Innovative software assembles complete genome sequences in days
Washington, February 18
Researchers have developed and released an innovative software tool to assemble truly complete, gapless genome sequences from a variety of species, according to a new study.
This software, called Verkko, makes the process of assembling complete genome sequences more affordable and accessible, the study said.
Researchers from National Institutes of Health (NIH), US, developed the software.
Verkko, which means “network” in Finnish, grew from assembling the first gapless human genome sequence, which was finished last year by the Telomere-to-Telomere (T2T) consortium, a collaborative project funded by the National Human Genome Research Institute (NHGRI), part of NIH, the study said.
A description of the new software is published in the journal Nature Biotechnology.
“We took everything we learned in the T2T project and automated the process,” said NHGRI associate investigator Sergey Koren, who led the creation of Verkko and is senior author on the paper.

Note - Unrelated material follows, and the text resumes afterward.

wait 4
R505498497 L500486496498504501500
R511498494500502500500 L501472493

“Now with Verkko, we can essentially push a button and automatically get a complete genome sequence,” said Koren.
The T2T consortium used new DNA sequencing technologies and analytical methods to generate and assemble the remaining 8-10 per cent of the human genome sequence, the study said.

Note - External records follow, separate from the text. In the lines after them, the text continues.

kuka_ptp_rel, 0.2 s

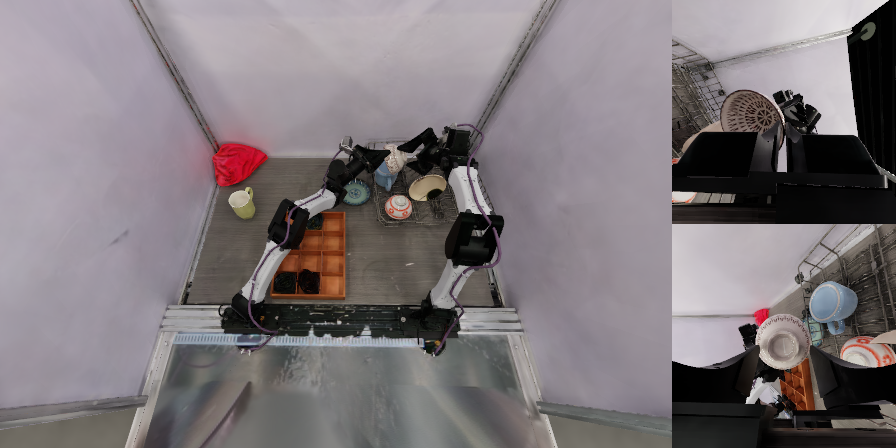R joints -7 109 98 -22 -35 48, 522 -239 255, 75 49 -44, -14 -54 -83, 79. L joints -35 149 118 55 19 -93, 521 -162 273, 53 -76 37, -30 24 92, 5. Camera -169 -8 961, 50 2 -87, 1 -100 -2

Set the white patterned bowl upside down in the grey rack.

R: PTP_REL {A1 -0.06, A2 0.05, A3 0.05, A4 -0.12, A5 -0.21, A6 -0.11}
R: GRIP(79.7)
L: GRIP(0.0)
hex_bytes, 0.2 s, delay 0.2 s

However, the researchers assembled those fragments manually – a process that took this massive and highly skilled team several years to complete, they said.
Verkko can finish the same task in a couple of days, they said.
Assembling a genome sequence is like putting together a jigsaw puzzle, and different DNA sequencing technologies generate different types of genomic puzzle pieces.
Some are small and highly detailed, while others are much bigger though the image is blurry, the researchers said.
Verkko compares and assembles both types of pieces to generate a complete and accurate picture, the study said.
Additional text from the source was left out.